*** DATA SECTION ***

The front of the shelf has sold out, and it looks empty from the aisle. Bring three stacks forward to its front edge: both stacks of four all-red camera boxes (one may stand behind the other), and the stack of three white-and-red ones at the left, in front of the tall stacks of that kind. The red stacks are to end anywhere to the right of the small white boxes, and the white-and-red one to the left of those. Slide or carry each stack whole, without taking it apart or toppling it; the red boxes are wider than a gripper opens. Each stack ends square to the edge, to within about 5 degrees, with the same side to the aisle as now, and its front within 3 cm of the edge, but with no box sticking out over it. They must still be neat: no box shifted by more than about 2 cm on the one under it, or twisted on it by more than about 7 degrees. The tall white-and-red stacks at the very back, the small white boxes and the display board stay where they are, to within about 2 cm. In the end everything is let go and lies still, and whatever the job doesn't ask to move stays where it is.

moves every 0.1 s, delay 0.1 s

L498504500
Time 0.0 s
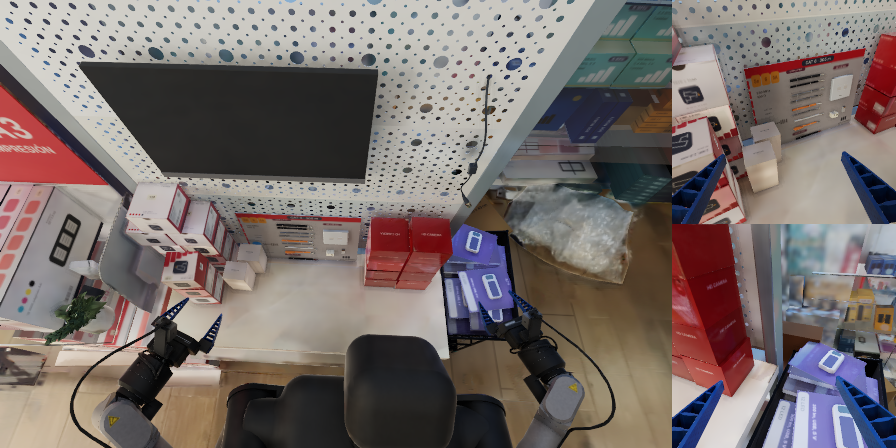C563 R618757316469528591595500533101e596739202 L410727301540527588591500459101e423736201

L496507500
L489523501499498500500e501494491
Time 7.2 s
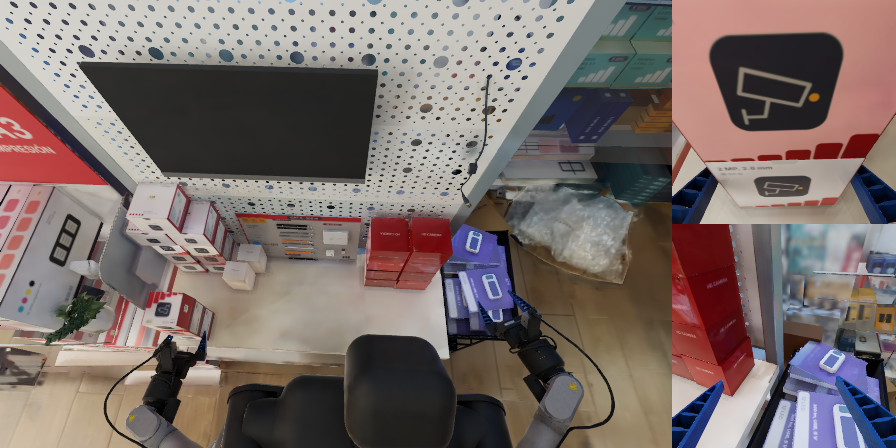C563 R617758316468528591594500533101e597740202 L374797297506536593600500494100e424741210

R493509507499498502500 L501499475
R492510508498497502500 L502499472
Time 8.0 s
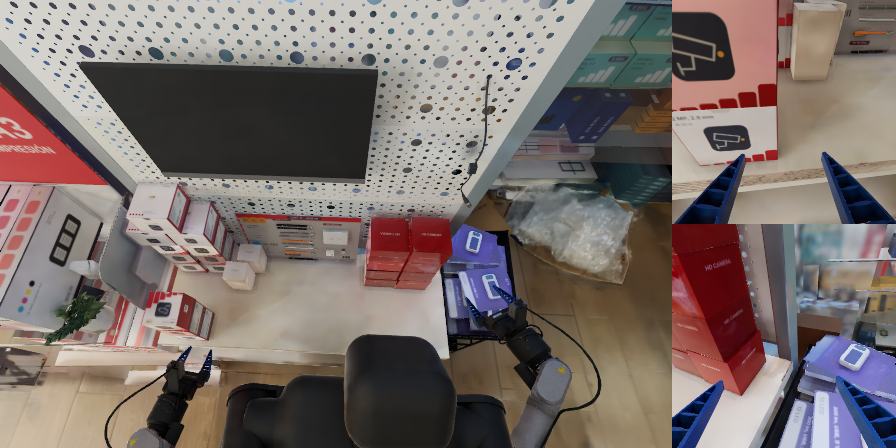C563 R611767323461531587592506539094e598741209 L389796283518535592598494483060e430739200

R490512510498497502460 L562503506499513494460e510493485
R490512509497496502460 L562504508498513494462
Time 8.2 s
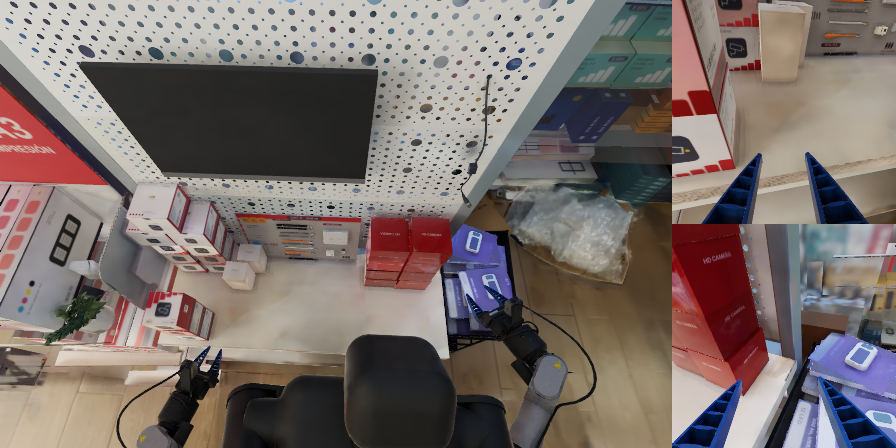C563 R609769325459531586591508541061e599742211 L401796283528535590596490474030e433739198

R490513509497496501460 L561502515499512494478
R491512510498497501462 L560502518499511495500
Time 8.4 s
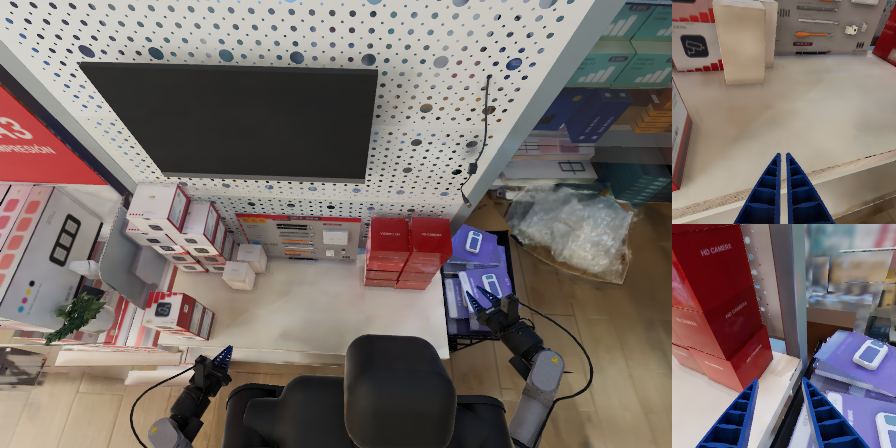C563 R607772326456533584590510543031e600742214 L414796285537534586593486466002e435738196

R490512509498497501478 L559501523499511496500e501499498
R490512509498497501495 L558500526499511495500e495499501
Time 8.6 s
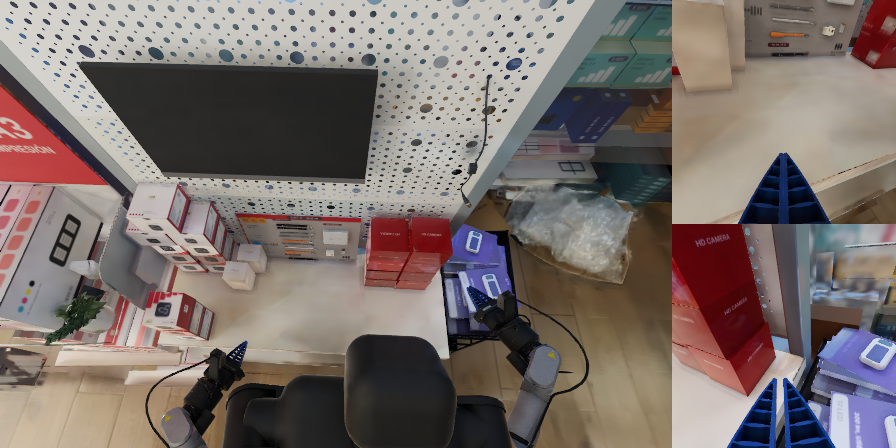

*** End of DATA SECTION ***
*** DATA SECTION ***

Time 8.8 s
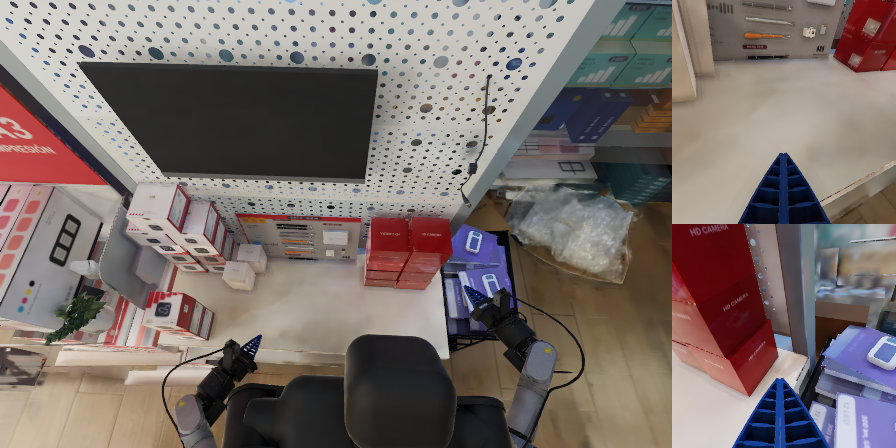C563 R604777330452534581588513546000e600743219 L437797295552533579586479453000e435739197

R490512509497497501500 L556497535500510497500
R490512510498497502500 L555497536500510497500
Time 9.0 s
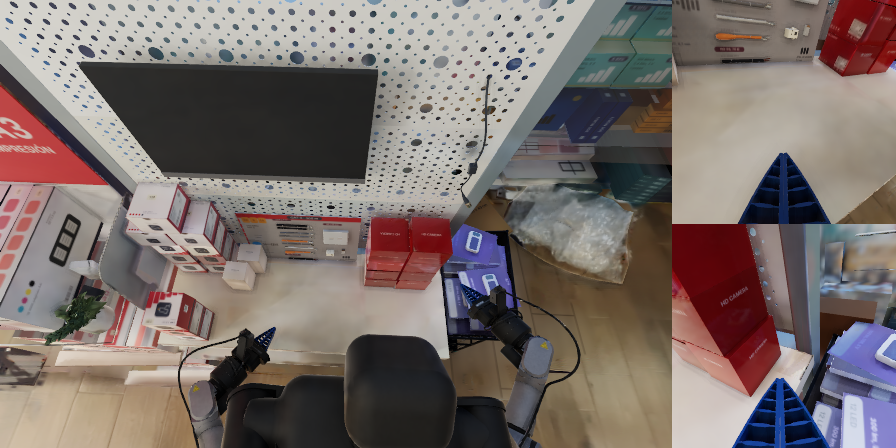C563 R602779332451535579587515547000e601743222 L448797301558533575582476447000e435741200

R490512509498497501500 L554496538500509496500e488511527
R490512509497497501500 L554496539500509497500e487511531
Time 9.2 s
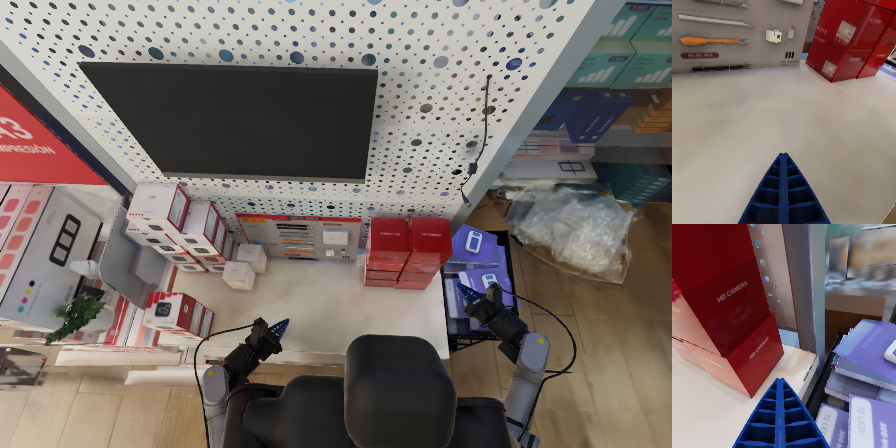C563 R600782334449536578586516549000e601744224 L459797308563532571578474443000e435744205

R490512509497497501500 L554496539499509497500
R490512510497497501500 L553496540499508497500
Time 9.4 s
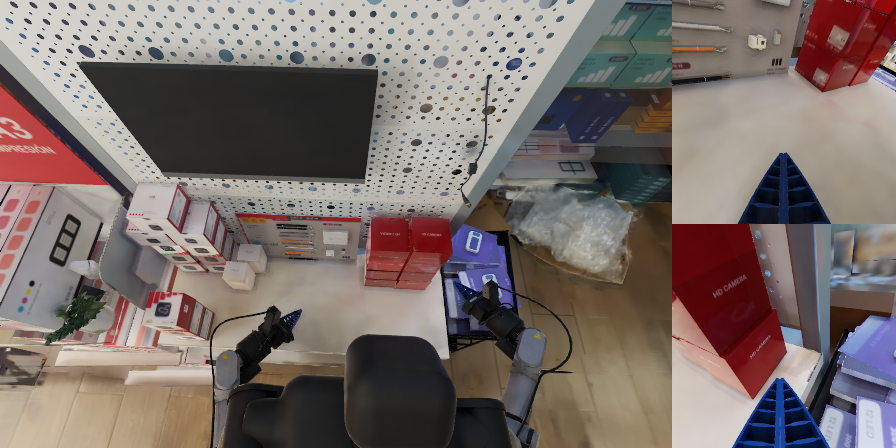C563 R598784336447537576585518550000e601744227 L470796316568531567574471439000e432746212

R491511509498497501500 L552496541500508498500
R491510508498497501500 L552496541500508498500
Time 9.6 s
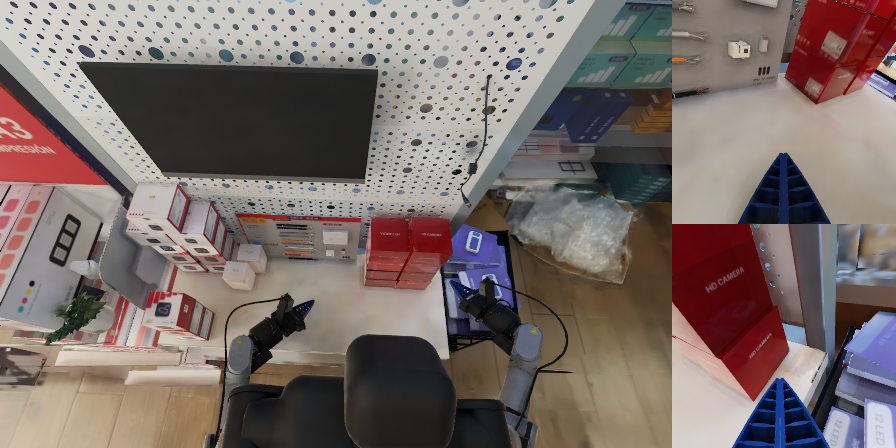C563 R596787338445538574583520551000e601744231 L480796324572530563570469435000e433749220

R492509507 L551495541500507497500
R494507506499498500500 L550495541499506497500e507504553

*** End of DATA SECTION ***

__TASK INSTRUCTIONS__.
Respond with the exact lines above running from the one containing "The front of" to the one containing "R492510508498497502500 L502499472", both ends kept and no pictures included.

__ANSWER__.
The front of the shelf has sold out, and it looks empty from the aisle. Bring three stacks forward to its front edge: both stacks of four all-red camera boxes (one may stand behind the other), and the stack of three white-and-red ones at the left, in front of the tall stacks of that kind. The red stacks are to end anywhere to the right of the small white boxes, and the white-and-red one to the left of those. Slide or carry each stack whole, without taking it apart or toppling it; the red boxes are wider than a gripper opens. Each stack ends square to the edge, to within about 5 degrees, with the same side to the aisle as now, and its front within 3 cm of the edge, but with no box sticking out over it. They must still be neat: no box shifted by more than about 2 cm on the one under it, or twisted on it by more than about 7 degrees. The tall white-and-red stacks at the very back, the small white boxes and the display board stay where they are, to within about 2 cm. In the end everything is let go and lies still, and whatever the job doesn't ask to move stays where it is.

moves every 0.1 s, delay 0.1 s

L498504500
Time 0.0 s
C563 R618757316469528591595500533101e596739202 L410727301540527588591500459101e423736201

L496507500
L489523501499498500500e501494491
Time 7.2 s
C563 R617758316468528591594500533101e597740202 L374797297506536593600500494100e424741210

R493509507499498502500 L501499475
R492510508498497502500 L502499472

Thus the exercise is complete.